Gambar 3. Representasi mikrokapsul: (A) materi inti kontinu yang


dikelilingi oleh pelapis yang kontinu; (B) materi inti terdispersi dalam matriks
pelapis
Tahap mikroenkapsulasi ini dilakukan dengan mengikuti proses
mikroenkapsulasi vitamin C karena sifatnya yang menyerupai antosianin.
Diharapkan proses yang akan diterapkan nantinya akan meminimalisir kerusakan
antosianin. Sebelum proses spray drying dilakukan, ekstrak antosianin harus
direhidrasi terlebih dahulu.
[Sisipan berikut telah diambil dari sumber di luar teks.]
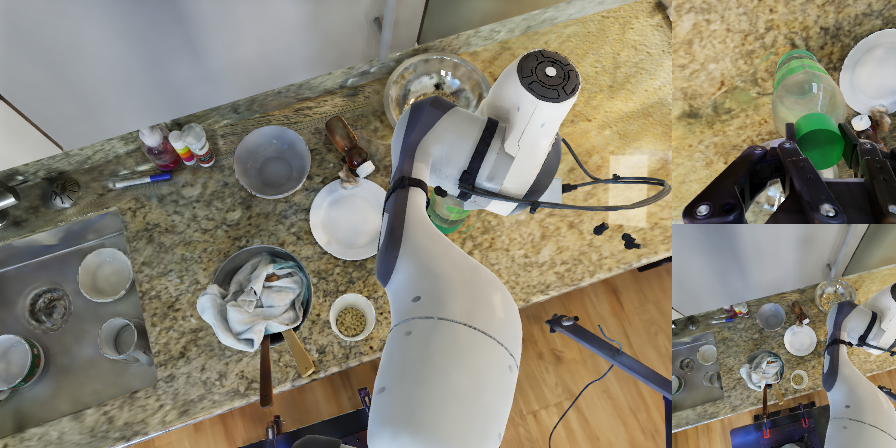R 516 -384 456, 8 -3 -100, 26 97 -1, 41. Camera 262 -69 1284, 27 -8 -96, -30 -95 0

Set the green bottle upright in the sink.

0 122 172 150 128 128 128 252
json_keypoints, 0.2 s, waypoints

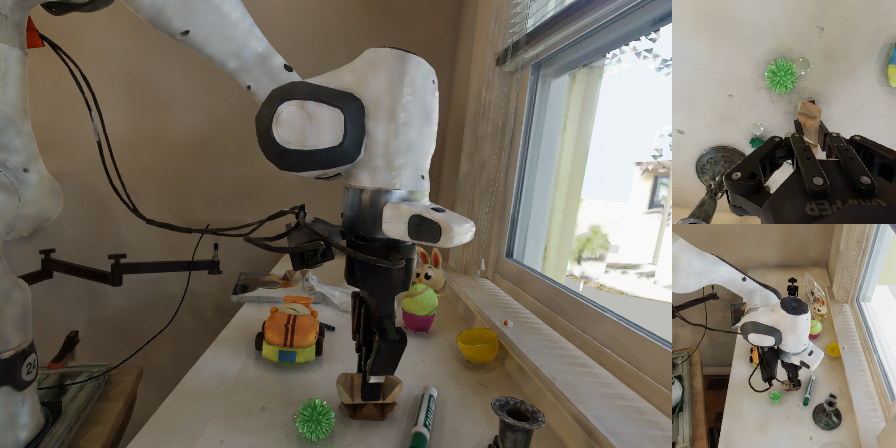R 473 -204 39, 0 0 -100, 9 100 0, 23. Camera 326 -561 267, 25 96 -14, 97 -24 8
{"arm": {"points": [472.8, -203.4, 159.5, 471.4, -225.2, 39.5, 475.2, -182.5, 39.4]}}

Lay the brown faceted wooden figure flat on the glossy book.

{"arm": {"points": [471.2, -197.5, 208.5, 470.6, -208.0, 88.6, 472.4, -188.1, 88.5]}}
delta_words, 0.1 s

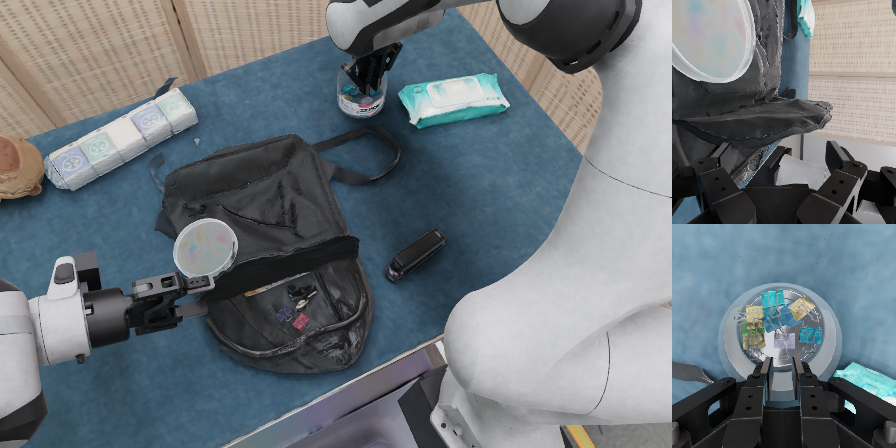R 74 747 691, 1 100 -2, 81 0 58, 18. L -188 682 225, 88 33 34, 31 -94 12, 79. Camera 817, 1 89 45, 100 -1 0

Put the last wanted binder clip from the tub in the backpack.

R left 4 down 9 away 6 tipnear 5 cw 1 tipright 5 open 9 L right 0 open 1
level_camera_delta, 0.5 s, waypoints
Ekstrak antosianin kemudian ditambahkan bahan
pengisi berupa campuran maltodekstrin dan capsul dengan perbandingan 1:1
sebanyak 10 % dari volume ekstrak. Penambahan maltodekstrin bertujuan untuk
melindungi antosianin dari proses oksidasi (Reineccius, 1991), sedangkan
penambahan capsul bertujuan untuk mengikat komponen-komponen yang akan
menjadi volatil pada saat proses spray drying dilakukan dan menstabilkan emulsi
yang terbentuk (Marchal et al., 1999). Selanjutnya, campuran tersebut perlu
diemulsikan menjadi suatu koloid dengan cara pemanasan singkat. Karena ekstrak
antosianin telah terenkapsulasi, maka ekstrak antosianin dapat dikeringkan pada
suhu tinggi tanpa khawatir akan terdegradasi. Setelah melewati proses
pengeringan dan kristalisasi, ekstrak akan berubah menjadi serbuk kering yang
siap digunakan. Serbuk kering yang telah melewati proses mikroenkapsulasi
kemudian dikemas dalam kapsul gelatin keras.